Семьи же у нее не было ни в каком смысле этого слова. Был муж, Николай Сергеич, принадлежавший к разряду так называемых зрелых молодых людей. Он жил в разладе со всей многочисленной и аристократической своей родней и ладил только с самыми близкими родственниками жены своей, да и то потому, что они жили далеко от Петербурга, в каком-то губернском захолустье, где родилась и воспиталась моя героиня, как воспитываются, под заботливыми глазами склонных к водянке матерей, дочери чиновников, занимающих довольно важные места в губернской администрации.

Николай Сергеич не хотел стеснять прав своей жены и считал ее правом даже оставить его совсем, если общество его найдет она для себя слишком неприятным, или если сообщество кого-нибудь другого окажется совершенно необходимым для ее счастья. Трудно определить: сам ли Стретнев был склонен к подобным уступкам, или сумела их вытребовать Лизавета Григорьевна, успевшая несколько раз уже в течение едва двух лет супружеской жизни показать ему, что она не намерена склониться ни пред какой диктатурой.

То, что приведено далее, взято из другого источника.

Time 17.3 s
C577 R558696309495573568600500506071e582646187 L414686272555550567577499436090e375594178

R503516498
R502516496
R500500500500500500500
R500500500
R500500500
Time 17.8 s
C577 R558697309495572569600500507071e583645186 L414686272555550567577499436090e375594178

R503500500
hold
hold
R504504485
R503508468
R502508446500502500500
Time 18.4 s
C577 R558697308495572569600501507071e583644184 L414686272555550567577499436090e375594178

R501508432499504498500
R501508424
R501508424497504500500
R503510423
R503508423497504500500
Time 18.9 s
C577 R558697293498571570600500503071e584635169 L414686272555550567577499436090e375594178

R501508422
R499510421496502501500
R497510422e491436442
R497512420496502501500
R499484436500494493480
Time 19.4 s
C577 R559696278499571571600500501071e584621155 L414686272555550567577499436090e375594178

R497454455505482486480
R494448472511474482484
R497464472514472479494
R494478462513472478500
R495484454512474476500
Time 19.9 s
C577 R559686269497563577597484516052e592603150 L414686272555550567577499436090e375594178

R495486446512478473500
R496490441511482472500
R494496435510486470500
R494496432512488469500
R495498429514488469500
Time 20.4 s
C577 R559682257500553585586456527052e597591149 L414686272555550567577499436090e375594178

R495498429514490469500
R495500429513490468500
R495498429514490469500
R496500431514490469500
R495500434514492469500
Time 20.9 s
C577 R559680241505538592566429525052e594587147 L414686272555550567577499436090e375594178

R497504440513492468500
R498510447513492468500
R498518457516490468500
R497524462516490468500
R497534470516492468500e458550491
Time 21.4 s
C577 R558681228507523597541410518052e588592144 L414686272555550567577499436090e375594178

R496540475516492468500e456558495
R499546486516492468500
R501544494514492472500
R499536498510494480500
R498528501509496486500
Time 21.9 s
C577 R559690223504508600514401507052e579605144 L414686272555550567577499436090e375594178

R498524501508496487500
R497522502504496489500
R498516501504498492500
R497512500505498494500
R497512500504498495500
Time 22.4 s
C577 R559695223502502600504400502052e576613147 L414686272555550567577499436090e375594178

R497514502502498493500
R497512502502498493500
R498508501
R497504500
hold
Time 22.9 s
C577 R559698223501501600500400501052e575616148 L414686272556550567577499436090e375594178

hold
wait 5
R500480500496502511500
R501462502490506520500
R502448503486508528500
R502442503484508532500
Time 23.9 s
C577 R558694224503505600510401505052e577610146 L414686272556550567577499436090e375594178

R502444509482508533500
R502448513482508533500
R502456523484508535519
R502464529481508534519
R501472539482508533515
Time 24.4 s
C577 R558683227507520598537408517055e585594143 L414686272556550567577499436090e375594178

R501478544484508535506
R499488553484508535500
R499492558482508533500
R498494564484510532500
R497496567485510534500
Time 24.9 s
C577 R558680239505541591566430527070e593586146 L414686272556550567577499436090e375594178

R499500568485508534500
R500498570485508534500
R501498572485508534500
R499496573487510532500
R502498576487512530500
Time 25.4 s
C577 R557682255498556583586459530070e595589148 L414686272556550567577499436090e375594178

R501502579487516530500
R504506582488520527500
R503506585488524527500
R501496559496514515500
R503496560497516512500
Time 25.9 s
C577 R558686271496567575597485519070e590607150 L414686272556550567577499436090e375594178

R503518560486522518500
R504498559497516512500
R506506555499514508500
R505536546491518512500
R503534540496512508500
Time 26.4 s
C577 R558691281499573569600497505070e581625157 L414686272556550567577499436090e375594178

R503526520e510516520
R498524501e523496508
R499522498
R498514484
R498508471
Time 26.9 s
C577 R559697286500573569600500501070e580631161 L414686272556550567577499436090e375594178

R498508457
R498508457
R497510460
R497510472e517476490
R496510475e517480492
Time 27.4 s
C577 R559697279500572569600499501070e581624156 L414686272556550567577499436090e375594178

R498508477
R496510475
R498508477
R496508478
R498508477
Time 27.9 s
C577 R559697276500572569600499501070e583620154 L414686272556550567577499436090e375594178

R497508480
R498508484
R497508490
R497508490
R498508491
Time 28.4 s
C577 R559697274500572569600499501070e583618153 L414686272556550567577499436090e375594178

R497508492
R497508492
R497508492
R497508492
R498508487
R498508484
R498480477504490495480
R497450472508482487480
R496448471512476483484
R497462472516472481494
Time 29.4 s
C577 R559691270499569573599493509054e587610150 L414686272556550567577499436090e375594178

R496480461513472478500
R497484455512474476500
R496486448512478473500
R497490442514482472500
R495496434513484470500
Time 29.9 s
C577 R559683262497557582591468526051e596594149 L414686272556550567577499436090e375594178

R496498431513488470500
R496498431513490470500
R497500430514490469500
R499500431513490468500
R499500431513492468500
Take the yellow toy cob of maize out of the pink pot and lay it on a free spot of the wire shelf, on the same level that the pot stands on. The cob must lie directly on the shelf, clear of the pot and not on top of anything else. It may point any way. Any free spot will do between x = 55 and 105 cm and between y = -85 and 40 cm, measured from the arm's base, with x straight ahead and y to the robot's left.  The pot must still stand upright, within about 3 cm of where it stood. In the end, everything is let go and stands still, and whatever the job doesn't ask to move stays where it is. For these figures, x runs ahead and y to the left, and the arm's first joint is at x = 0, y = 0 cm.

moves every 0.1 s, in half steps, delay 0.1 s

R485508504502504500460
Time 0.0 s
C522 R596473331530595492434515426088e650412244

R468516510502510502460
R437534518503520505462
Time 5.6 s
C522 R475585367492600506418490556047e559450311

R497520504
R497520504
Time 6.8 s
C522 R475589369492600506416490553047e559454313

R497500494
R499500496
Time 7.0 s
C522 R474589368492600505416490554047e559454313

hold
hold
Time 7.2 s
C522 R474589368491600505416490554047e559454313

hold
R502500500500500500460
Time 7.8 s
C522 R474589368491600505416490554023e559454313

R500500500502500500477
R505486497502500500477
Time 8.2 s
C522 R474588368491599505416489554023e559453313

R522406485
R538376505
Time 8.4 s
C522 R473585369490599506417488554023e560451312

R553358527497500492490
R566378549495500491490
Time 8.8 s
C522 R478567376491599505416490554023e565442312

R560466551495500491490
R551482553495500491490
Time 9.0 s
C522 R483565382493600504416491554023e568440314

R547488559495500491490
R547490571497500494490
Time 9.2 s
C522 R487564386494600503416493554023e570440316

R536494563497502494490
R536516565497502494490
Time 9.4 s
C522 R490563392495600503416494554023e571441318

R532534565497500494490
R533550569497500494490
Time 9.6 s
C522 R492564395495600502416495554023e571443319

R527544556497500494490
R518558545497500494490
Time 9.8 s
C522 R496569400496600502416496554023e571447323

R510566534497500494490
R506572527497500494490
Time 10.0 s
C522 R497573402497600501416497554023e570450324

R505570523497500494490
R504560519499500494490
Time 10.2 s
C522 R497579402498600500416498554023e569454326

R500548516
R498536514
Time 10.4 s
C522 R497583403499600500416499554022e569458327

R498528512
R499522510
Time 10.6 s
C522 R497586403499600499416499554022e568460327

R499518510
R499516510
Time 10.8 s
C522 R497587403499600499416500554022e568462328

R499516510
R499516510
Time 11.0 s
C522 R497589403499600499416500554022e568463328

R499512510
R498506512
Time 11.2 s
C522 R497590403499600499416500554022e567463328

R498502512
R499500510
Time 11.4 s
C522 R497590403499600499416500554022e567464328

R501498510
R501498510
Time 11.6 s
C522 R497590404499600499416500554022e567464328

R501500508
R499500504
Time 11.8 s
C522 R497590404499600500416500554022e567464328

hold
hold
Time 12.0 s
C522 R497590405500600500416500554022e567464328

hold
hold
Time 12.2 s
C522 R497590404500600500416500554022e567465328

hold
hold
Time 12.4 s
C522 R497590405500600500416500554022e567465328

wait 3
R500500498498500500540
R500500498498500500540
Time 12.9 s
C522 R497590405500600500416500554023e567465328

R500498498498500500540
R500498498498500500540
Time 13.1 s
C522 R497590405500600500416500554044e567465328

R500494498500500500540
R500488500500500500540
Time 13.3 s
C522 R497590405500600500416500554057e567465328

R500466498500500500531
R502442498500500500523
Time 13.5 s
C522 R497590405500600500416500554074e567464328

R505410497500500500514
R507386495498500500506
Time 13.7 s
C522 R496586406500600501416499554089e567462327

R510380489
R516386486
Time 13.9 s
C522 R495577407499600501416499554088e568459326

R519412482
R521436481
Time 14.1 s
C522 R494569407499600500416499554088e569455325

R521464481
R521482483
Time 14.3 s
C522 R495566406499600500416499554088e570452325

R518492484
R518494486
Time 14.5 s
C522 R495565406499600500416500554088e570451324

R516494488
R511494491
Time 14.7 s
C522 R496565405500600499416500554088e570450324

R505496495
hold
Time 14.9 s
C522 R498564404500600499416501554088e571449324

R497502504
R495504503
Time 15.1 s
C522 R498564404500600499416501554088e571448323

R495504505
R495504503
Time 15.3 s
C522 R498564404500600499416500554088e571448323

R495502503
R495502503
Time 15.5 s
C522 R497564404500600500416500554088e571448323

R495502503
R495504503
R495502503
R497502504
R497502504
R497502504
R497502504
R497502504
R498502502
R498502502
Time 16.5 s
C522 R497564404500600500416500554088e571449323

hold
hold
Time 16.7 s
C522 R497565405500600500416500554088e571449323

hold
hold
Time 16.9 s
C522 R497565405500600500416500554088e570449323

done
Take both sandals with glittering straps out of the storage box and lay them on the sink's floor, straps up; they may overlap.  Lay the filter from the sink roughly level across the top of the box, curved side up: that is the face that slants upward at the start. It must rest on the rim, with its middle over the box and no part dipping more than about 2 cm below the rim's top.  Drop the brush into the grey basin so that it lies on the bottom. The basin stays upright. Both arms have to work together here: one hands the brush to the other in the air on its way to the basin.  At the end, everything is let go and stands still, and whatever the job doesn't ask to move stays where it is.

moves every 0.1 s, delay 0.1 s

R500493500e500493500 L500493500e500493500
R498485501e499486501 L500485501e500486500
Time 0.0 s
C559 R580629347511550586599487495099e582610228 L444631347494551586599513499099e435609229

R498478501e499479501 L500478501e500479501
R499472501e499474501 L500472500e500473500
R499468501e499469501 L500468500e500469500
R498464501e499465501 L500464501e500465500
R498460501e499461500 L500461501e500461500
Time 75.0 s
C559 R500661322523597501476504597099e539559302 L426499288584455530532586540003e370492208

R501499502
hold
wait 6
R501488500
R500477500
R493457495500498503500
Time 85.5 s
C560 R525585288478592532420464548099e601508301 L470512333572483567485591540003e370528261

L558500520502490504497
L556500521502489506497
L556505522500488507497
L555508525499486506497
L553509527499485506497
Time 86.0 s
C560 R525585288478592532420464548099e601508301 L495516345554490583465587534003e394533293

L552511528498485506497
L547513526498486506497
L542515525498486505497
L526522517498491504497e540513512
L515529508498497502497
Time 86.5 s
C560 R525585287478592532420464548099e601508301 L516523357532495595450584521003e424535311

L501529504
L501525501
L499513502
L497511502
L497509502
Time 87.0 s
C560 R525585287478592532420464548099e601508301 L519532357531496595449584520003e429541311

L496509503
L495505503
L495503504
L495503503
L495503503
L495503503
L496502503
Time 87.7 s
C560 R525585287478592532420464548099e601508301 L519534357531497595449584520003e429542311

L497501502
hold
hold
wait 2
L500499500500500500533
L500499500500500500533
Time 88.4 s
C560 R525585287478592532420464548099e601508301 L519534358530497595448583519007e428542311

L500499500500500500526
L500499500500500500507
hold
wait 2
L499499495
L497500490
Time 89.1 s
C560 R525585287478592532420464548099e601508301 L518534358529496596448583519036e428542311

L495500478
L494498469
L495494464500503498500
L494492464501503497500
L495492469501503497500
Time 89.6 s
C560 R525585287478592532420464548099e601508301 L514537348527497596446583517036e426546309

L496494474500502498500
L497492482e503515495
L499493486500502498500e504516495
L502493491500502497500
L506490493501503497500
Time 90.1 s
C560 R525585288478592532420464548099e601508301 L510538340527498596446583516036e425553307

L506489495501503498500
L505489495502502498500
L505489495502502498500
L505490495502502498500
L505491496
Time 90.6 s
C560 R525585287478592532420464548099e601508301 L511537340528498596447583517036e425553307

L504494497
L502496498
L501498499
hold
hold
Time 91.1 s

Лизанька любила общество молодых людей. Жаркие споры с молодыми приятелями, в которых она проводила целые вечера, ни мало не возбуждали ревности мужа. Был ли совершенно чужд его характеру ревнивый элемент? Или привыкшим к расчету умом своим он сообразил сразу выгоду безгранично верить известного рода людям? Так или иначе, но он даже сам заботился о расширении маленького кружка Лизанькиных знакомых…

– А твоего полку скоро прибудет, – сказал он как-то хорошенькой жене своей, выпивая, по обыкновению стоя, стакан холодного чаю в комнате, где она принимала своих нечопорных гостей.

– Как так?

– Я встретил сегодня Марсова с каким-то из его товарищей. Я рассказал ему, что только что прочел в «Débats»[11] об итальянских делах. Товарищ Марсова ужасно горячо вступался за Мадзини[12]. Спорить с ним на улице я, разумеется, не стал – что его в грех вводить. Сделав, однако ж, несколько возражений, Марсов нас познакомил. Я просил его зайти к нам. Марсов приведет его когда-нибудь вечером; он хохол, и зовут его Богдан Спотаренко.

– Какой же он?

– Ну, разумеется, из отчаянных. Впрочем, одет не совсем неприлично. Кажется, недалекий. Ну, и некрасив он тоже. У тебя, впрочем, слабость к некрасивым, хоть это мне и не комплимент. Смотри, не влюбись, – договорил он смеясь…

– Да ведь это в самом деле опасно! – сказала Лизанька таким голосом, каким говорят обыкновенно подобные фразы женщины, уверившие себя, что для них пора любви прошла…

Стретнев был строг к моему герою, потому что вообще он не любил молодежи. Как люди, поклоняющиеся кумирам, он не блистал веротерпимостью. Гладко выполированный, отчетливо оконченный в мелочах кумир Стретнева – на высоком пьедестале многочисленных déclarations des droils de l'homme[13] и экономической премудрости – был очевидно английского изделия. Верный этому своему божеству, он вполне искренно и честно тянул отрицательную ноту и в Петербурге, и в провинции, куда перебрался на службу, надеясь иметь там больше возможности быть полезным и себе, и людям.

А быть полезным – была цель его жизни, мерка всему.

Но почему-то он равно не мог ужиться на службе, ни в министерстве, ни в канцелярии либерального губернатора, затеявшего преобразовать от точки и до точки всю патриархальную администрацию вверенного ему края, считавшего крайне необходимым для достижения этой благонамеренной цели заменить всех старых губернских чиновников молодыми столичными, сзывавшего со всех концов Петербурга к себе благонамеренных юношей, с жаждой самопожертвованья и карьеры. Из числа откликнувшихся на губернаторский призыв Стретнев выделялся довольно резко своим положительно практическим направлением, сравнительно большим знанием жизни и дела, всего же больше тем, что проповедовал чисто реальный, вовсе не романический взгляд на службу.